= The Accomplices =

2007 play by Bernard Weinraub

The Accomplices is a 2007 play by New York Times reporter Bernard Weinraub. It premiered at The New Group in New York City in 2007 and played thereafter in regional theatres.

The play is based on Hillel Kook's (aka Peter Bergson) experiences in the United States during the Holocaust as founder and head of the Emergeency Committee for the Rescue of European Jewry, also referred to as the Bergson Group. The group was dedicated to pressure America to help rescue the abandoned Jews in Europe from the Nazi and other murderers. Kook and the committee's activism were strongly opposed by Reform Rabbi Stephen Samuel Wise, Chairman of the World Jewish Congress, and other mainstream Jewish, Zionist leaders in America.

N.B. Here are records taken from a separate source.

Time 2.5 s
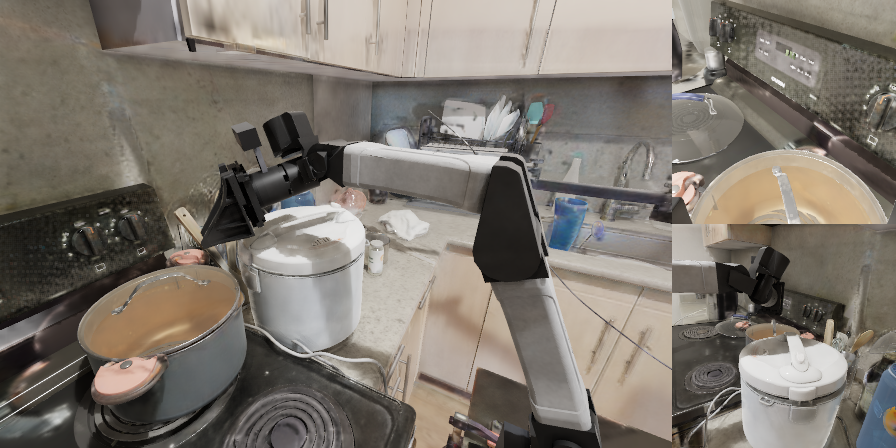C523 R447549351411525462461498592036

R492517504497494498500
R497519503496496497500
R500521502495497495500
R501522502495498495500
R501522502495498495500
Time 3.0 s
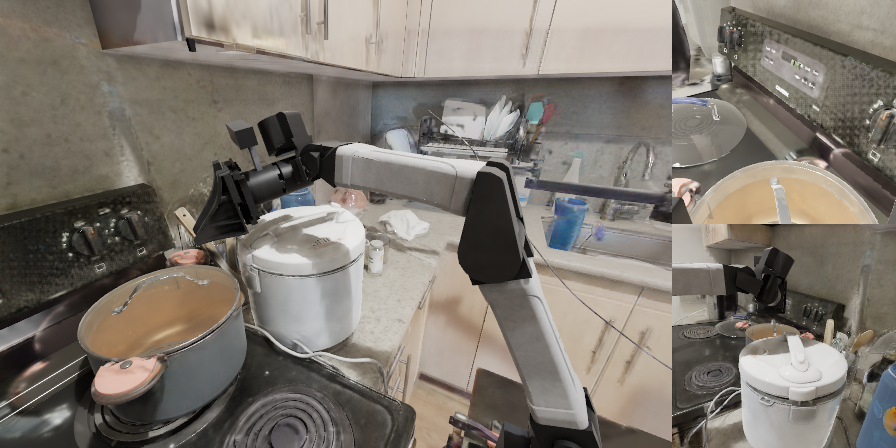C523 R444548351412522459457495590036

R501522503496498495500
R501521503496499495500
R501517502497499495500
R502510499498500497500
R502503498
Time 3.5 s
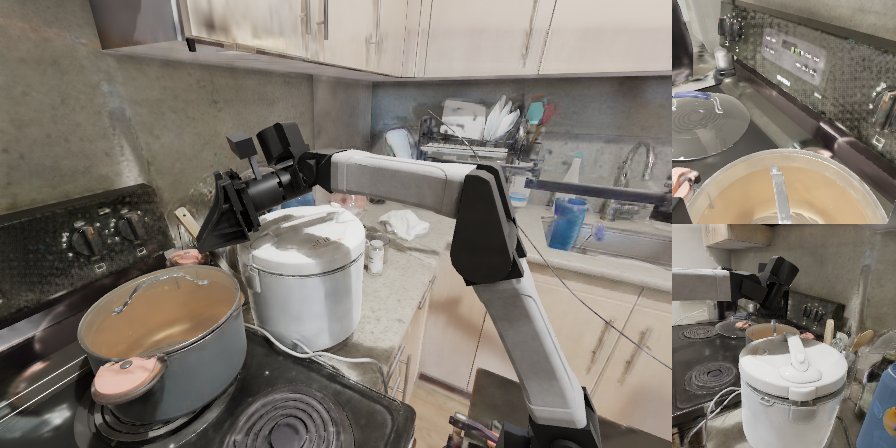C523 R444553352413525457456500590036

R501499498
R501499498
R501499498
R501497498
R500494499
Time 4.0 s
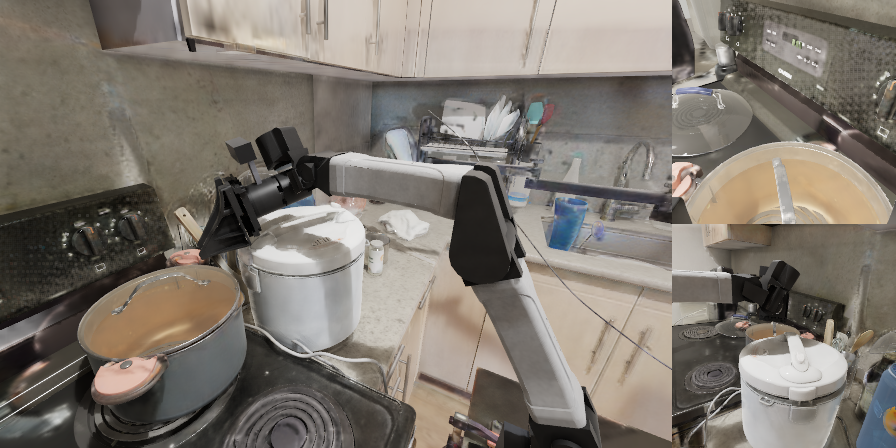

The role of Hillel Kook was played twice onstage by actor Steven Schub (lead singer of The Fenwicks), in 2008 at The Fountain Theatre and in 2009 at the Odyssey Theatre in Los Angeles. Raphael Poch played Bergson at a 2009 production in Jerusalem and Conservative Rabbi David Golinkin played Wise. In early 2025, it is performed again at the Khan Theatre in Jerusalem, with Lior Burlin playing Bergson and Rabbi Golinkin as Wise.